Kecepatan diannulus juga mempengaruhi pengangkatan cutting dimana kecepatan
pengangkatan cutting harus lebih besar dari kecepatan pengendapan cutting
sehingga cutting akan terangkat dengan baik.
4.1.1.3.Key Seating
Di dalam lubang yang mempunyai dog leg (perubahan sudut kemiringan
lubang secara mendadak) dan berada pada formasi yang lunak, tool joint Drill
pipe membuat lubang tambahan yang merupakan perluasan dari lubang utama
yang dibuat oleh Bit, sebagaimana ditunjukkan pada Gambar 4.4. Selama operasi
pemboran berlangsung berat pada Bit yang diberikan melalui pipa bor mempunyai
gaya tegang (tension), untuk mendapatkan kondisi rangkaian pipa bor menjadi
tetap lurus atau vertikal. Selama pemboran, Drill pipe selalu dijaga berada dalam
keadaan tension (tertarik) dan pada saat memasuki bagian dog leg, Drill pipe
berusaha untuk menjadi lurus, sehingga menimbulkan gaya lateral. Gaya lateral
ini mengakibatkan sambungan Drill pipe (tool joint) menggerus formasi yang
berada pada busur dog leg, dan menimbulkan lubang baru sebagai akibat
diputarnya rangkaian pemboran. Lubang ini disebut sebagai “key seat”.
142
Gambar 4.4.Key Seat
(Rabia, H. 1985)
4.1.2. Identifikasi Pada Saat Problem Pipa Terjepit
Selama operasi pemboran berlangsung tidak selalu berjalan dengan lancar
tetapi sering pula ditemui hambatan-hambatan yang apabila tidak ditangani
dengan serius dapat mengakibatkan kerugian yang tidak sedikit. Untuk itu dalam
menangani hambatan-hambatan tersebut diperlukan identifikasi sedini mungkin.

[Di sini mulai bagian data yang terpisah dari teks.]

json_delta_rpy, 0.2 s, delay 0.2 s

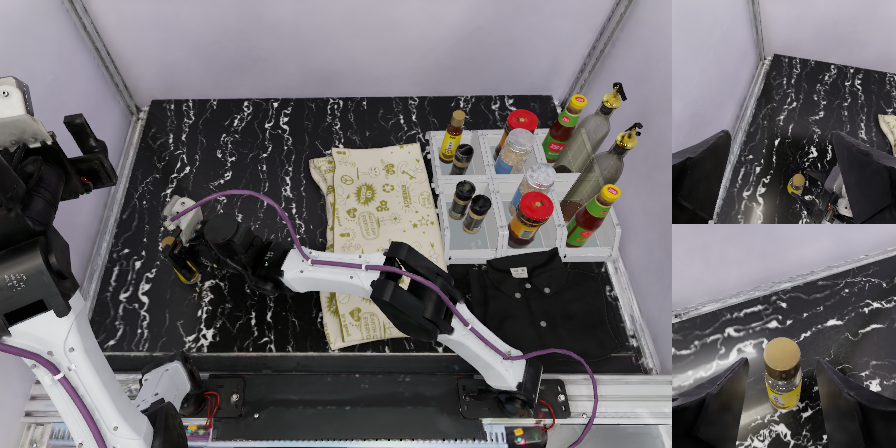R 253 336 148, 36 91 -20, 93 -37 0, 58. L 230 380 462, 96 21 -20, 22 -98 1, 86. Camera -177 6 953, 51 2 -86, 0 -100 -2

4.1.2.1. Tanda-tanda terjadinya Differential Pipe Sticking
Differential pipe sticking terjadi saat rangkaian pipa bor tidak bergerak
sewaktu berada di lubang bor. Sebagai tanda terjadinya differential pipe sticking
ini adalah tidak mungkinnya pipa digerakkan baik ke atas maupun ke bawah
sementara sirkulasi masih bisa dilakukan secara normal, dimana hal ini
diakibatkan karena hanya satu sisi pipa yang menempel dinding lubang bor. Pada
waktu keadaan jepitan lengkap (dalam hal ini terjadi lebih dari satu mekanisme)
sirkulasi maupun gerakan pipa sudah tidak bisa lagi dilakukan. Jepitan ini dapat
terjadi pada sumur miring maupun sumur tegak.
143
4.1.2.2. Tanda-tanda terjadinya Mechanical Pipe Sticking
Mechanical pipe sticking biasanya terjadi atau dalam bentuk tight spot.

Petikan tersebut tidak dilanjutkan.